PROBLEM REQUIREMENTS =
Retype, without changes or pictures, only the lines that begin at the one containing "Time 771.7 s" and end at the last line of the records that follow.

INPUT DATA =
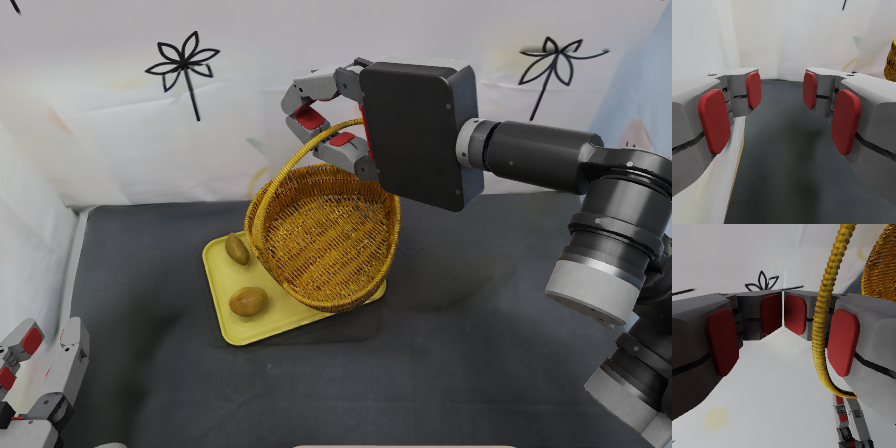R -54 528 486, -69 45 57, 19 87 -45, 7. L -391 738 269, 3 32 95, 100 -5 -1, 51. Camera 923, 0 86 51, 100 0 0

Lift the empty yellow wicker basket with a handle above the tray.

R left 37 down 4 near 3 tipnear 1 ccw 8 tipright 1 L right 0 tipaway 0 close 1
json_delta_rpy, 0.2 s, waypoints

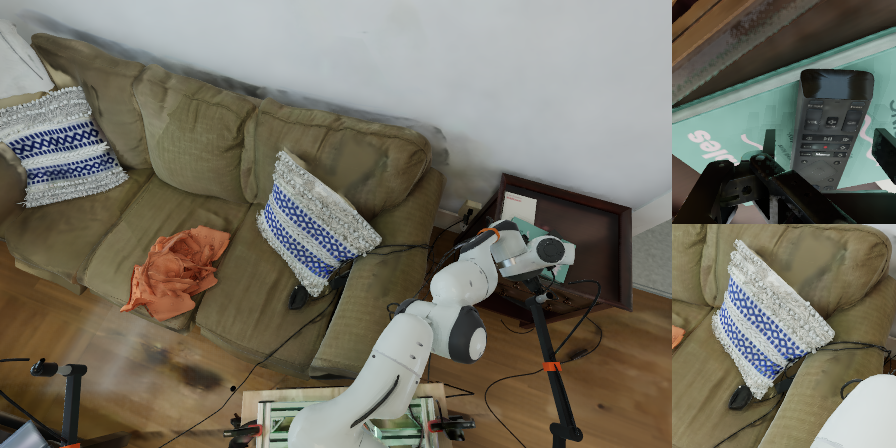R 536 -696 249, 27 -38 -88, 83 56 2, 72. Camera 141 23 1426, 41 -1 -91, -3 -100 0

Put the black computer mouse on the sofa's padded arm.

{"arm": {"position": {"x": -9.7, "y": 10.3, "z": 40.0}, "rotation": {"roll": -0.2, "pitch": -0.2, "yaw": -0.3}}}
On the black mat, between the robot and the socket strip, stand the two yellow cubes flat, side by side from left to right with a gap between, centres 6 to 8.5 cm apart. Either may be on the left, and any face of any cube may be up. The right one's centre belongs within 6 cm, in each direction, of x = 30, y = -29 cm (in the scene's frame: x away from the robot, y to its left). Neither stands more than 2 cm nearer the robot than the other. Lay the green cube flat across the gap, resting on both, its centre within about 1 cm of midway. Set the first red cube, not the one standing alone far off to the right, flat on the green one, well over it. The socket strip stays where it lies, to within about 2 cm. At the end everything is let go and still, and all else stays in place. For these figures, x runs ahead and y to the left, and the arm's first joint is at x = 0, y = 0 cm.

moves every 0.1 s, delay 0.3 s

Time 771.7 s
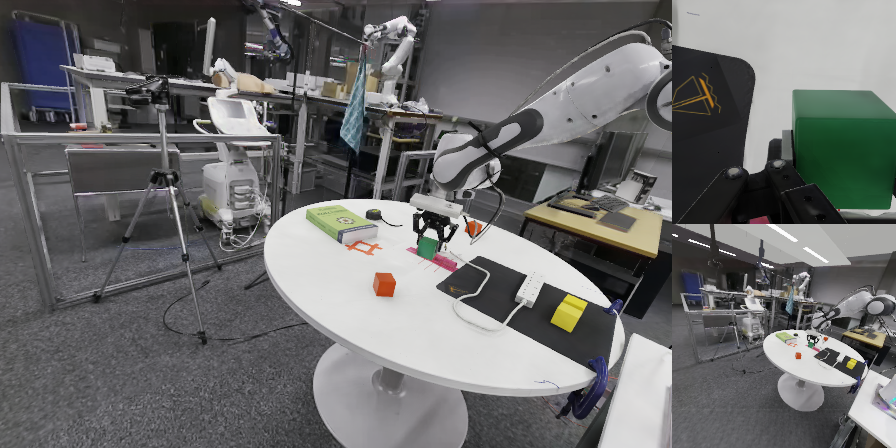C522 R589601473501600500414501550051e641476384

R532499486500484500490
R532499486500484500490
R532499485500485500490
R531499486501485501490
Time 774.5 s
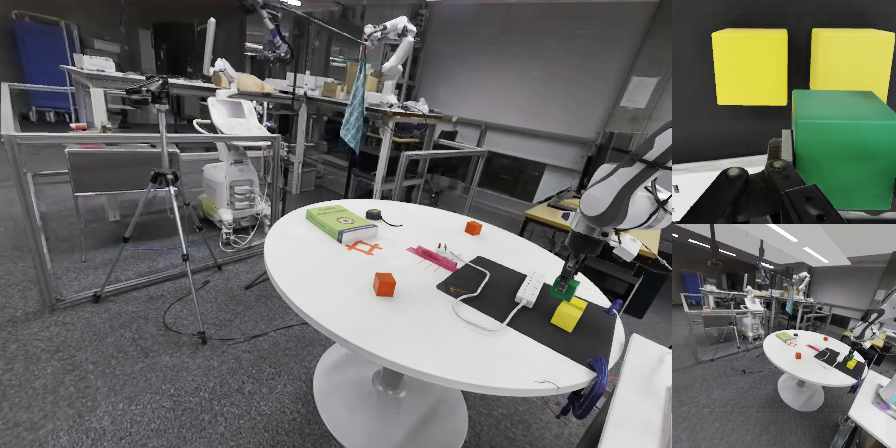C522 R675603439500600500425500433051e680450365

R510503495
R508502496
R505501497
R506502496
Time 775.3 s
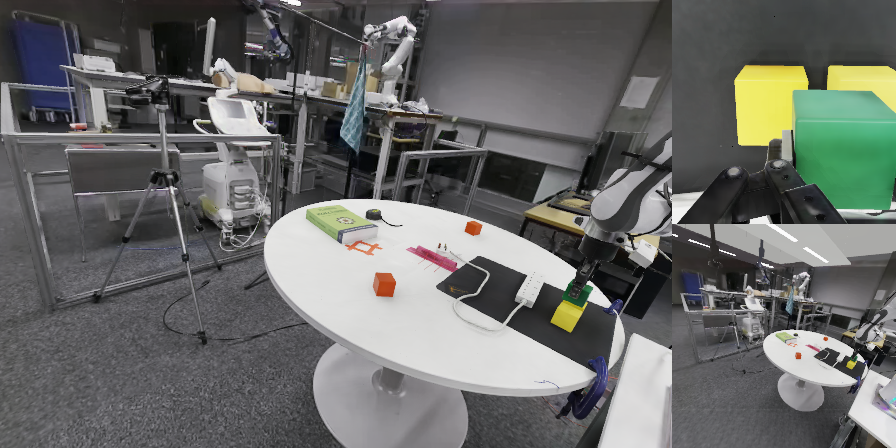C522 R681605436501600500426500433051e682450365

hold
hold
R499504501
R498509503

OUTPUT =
Time 771.7 s
C522 R589601473501600500414501550051e641476384

R532499486500484500490
R532499486500484500490
R532499485500485500490
R531499486501485501490
Time 774.5 s
C522 R675603439500600500425500433051e680450365

R510503495
R508502496
R505501497
R506502496
Time 775.3 s
C522 R681605436501600500426500433051e682450365

hold
hold
R499504501
R498509503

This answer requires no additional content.